Ивга мотнула головой и поспешно направилась к выходу.
* * *
Утро застало ее в обществе наяды из городского фонтана. Кутаясь в серую куртку – подарок Назара! – она пыталась удержать остатки тепла, не допустить за воротник ни струйки сырого воздуха, задержать дыхание; на голове у наяды сидел голубь, и лапы его соскальзывали, соскальзывали, срывались…
Временами Ивге казалось, что никакого голубя нет. Что это плод ее воображения, что вместо наяды белая скульптура изображает женщину, цепями привязанную к столбу, а у ног ее – каменные вязанки хвороста, по которым уже бежит, поднимается каменный огонь…
В затылке сидел вроде бы гвоздь. Сидел давно и чувствовал себя все более и более вольготно. Врастал.
Заскрипели колеса; Ивга дернулась.
Сквозь раннее, почти безлюдное утро шла девочка в вытянутой кофте, из-под которой выглядывало синее платье, похожее на школьную форму. Следом громыхала по асфальту ее яркая тележка.
– Горячие бутерброды, – сообщила девочка, хотя тележка была пуста и безжизненна.
Ивга облизала губы. Гвоздь в затылке ввинтился глубже.
– На вокзале больше не ночуй. – Девочка зачем-то потрогала переносицу, и Ивга вдруг поняла, что ей не четырнадцать лет, а гораздо больше. – На тебя уже положили глаз… Нехорошие люди.
Ивга молчала, не опуская взгляда.
– Нехорошие люди делают нехорошее дело, бездомная девчонка – товар, который пропадает даром. – Продавщица бутербродов усмехнулась краешком рта. – На вокзал не ходи.
Ивге сделалось страшно. Девчонка молчала и ухмылялась, и в глазах ее стоял готовый ответ на еще не заданный вопрос: ты знаешь, кто я. Потому что знаешь, кто ты сама. Вот и подумай…

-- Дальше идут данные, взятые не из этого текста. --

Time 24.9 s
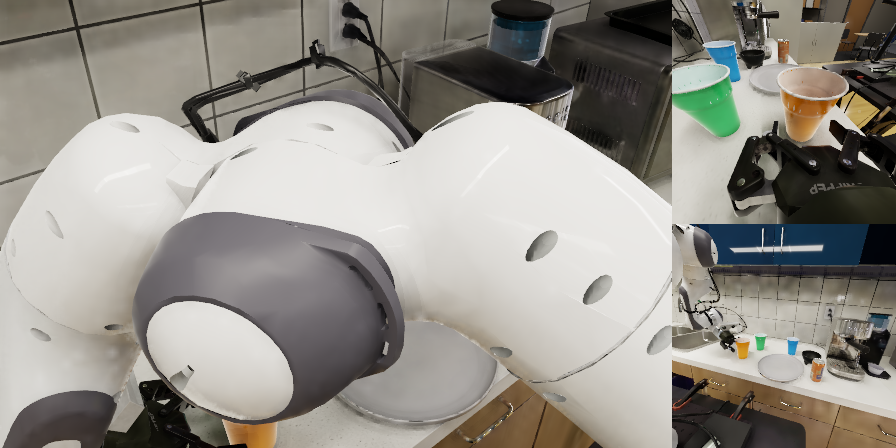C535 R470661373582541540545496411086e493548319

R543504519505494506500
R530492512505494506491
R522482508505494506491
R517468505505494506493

Ведьма, матерая ведьма смотрела на Ивгу из тщедушного тела школьницы. По Ивгиной спине продрал мороз; чтобы побороть страх, она вообразила свою собеседницу на уроке математики. У доски, со щербатым мелком в тонкой руке, с серьезно закушенной губой…
Девочка, кажется, удивилась:
– Что смешного?..
– Ничего, – сказала Ивга, поспешно отводя глаза.
Девочка покатала взад-вперед свою тележку:
– Пойдешь со мной?
– Нет. – Ивга поднялась, почувствовав, какой тяжелой сделалась вдруг сумка. Разозлилась на собственную робость и добавила: – Я предпочитаю гетеросексуальные связи.
Гвоздь, угнездившийся в затылке, дернулся и заныл сильнее; вскинув сумку на плечо, Ивга быстро зашагала прочь, но слова, брошенные вслед, все равно догнали ее и больно ударили в спину:
– Тебе не из чего выбирать, дура. Хуже будет, если тебя сожгут безвинно.